American Institutes for Research to Lead Federal Research Network on Pandemic Learning Loss and Recovery

Arlington, Va. – The American Institutes for Research (AIR) is leading a federally funded network that will conduct and share research that addresses learning setbacks resulting from the COVID-19 pandemic. AIR has been awarded a three-year, $3 million grant from the Institute of Education Sciences (IES), the research, evaluation and statistics arm of the U.S. Department of Education, to lead the PreK–12 Research on Education Strategies to Advance Recovery and Turnaround (RESTART) Network.

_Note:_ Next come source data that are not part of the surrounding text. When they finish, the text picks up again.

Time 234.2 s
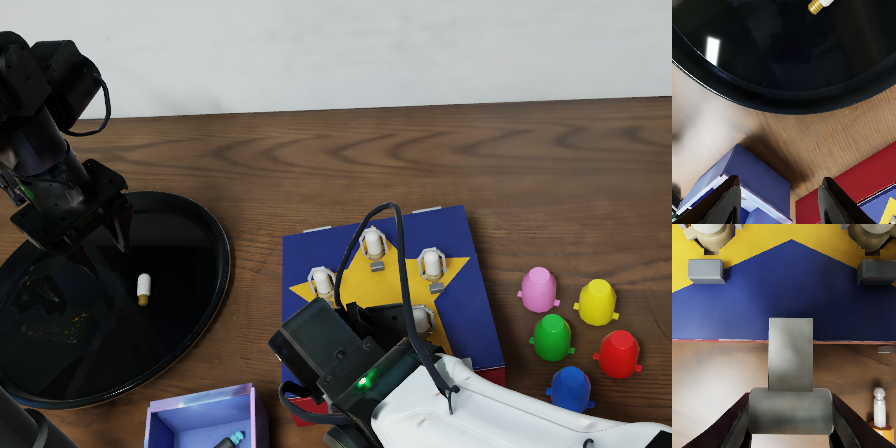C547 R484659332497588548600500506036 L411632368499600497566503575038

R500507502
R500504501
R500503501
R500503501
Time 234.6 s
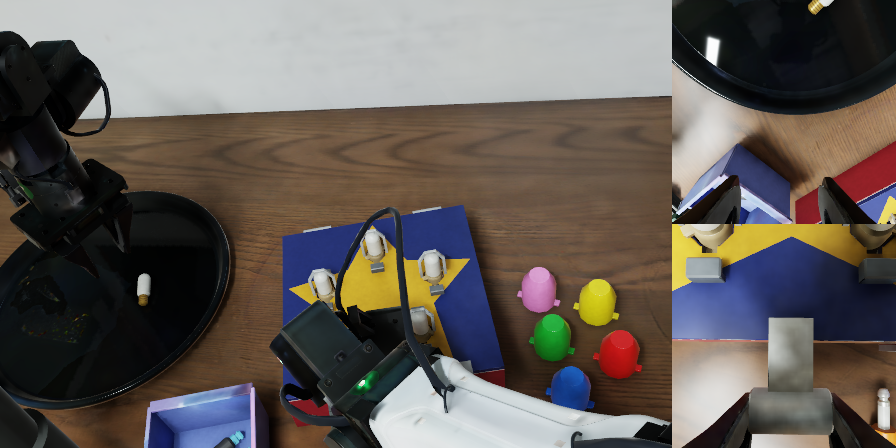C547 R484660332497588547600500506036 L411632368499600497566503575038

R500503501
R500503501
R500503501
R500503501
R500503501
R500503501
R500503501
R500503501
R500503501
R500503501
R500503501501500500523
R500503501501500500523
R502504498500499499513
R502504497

The RESTART Network will support research to address learning losses many students encountered during the COVID-19 pandemic; identify, explore and evaluate state and local programs and policies designed to accelerate learning and recovery; and provide evidence to state and local agencies to improve learner engagement and achievement through recovery activities. AIR Managing Researcher Susan Bowles Therriault will serve as the network’s director. As the network lead, AIR will coordinate activities between research teams and provide national leadership on learning acceleration and recovery related to the pandemic. This will include:

  • Revealing emerging issues and priorities in the pandemic learning recovery landscape by assessing state and local education agencies’ needs and sharing them with the research community;
  • Identifying, sharing and amplifying evidence-based strategies that respond to the needs of the field and providing guidance, tools and connections that will help schools and districts understand and use these strategies; and
  • Building a coherent and coordinated research community focused on pandemic recovery research that fosters collaboration through training, convenings and other connections.

“It’s clear that the pandemic-related school closures disrupted teaching and learning in many ways and had a profound effect on student outcomes, deepening the inequities that already existed in the U.S. education system,” said Jessica Heppen, AIR President and an expert on education research, policy and practice. “Helping students recover what was the lost during the pandemic will take evidence-based solutions and will require researchers to collaborate with practitioners and with each other to study what works and share that knowledge with the field. The RESTART Network will create an infrastructure that supports rigorous research, authentic collaboration, and broad dissemination of high-quality evidence.”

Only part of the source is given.